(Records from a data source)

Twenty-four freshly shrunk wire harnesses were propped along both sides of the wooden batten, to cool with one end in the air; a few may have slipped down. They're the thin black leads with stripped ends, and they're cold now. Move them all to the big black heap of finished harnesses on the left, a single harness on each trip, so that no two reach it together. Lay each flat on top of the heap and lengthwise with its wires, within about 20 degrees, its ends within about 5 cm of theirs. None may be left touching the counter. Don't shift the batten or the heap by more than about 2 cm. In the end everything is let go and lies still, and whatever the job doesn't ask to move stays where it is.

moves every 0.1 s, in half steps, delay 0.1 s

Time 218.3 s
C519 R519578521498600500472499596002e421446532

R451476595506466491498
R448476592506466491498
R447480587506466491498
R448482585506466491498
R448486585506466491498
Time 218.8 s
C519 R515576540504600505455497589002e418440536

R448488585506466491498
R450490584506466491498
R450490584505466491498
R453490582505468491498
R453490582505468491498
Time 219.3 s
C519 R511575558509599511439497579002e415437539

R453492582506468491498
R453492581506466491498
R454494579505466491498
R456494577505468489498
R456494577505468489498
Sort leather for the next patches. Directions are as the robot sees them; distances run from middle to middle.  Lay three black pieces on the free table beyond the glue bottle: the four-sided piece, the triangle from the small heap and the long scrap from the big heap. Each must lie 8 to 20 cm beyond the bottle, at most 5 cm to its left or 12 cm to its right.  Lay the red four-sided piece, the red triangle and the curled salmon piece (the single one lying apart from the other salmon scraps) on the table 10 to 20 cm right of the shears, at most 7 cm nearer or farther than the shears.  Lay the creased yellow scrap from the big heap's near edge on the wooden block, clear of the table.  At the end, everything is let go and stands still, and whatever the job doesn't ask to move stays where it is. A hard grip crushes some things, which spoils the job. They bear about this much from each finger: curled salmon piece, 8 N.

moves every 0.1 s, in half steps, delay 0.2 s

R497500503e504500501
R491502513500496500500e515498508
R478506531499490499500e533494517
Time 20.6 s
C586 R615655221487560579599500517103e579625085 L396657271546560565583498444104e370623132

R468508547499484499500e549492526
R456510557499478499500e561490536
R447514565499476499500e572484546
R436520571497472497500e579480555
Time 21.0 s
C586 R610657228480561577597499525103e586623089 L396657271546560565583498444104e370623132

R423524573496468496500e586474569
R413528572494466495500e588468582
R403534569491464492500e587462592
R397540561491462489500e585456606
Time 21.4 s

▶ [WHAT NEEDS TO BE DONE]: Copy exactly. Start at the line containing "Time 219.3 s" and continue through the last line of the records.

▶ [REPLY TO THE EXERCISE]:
Time 219.3 s
C519 R511575558509599511439497579002e415437539

R453492582506468491498
R453492581506466491498
R454494579505466491498
R456494577505468489498
R456494577505468489498
Sort leather for the next patches. Directions are as the robot sees them; distances run from middle to middle.  Lay three black pieces on the free table beyond the glue bottle: the four-sided piece, the triangle from the small heap and the long scrap from the big heap. Each must lie 8 to 20 cm beyond the bottle, at most 5 cm to its left or 12 cm to its right.  Lay the red four-sided piece, the red triangle and the curled salmon piece (the single one lying apart from the other salmon scraps) on the table 10 to 20 cm right of the shears, at most 7 cm nearer or farther than the shears.  Lay the creased yellow scrap from the big heap's near edge on the wooden block, clear of the table.  At the end, everything is let go and stands still, and whatever the job doesn't ask to move stays where it is. A hard grip crushes some things, which spoils the job. They bear about this much from each finger: curled salmon piece, 8 N.

moves every 0.1 s, in half steps, delay 0.2 s

R497500503e504500501
R491502513500496500500e515498508
R478506531499490499500e533494517
Time 20.6 s
C586 R615655221487560579599500517103e579625085 L396657271546560565583498444104e370623132

R468508547499484499500e549492526
R456510557499478499500e561490536
R447514565499476499500e572484546
R436520571497472497500e579480555
Time 21.0 s
C586 R610657228480561577597499525103e586623089 L396657271546560565583498444104e370623132

R423524573496468496500e586474569
R413528572494466495500e588468582
R403534569491464492500e587462592
R397540561491462489500e585456606
Time 21.4 s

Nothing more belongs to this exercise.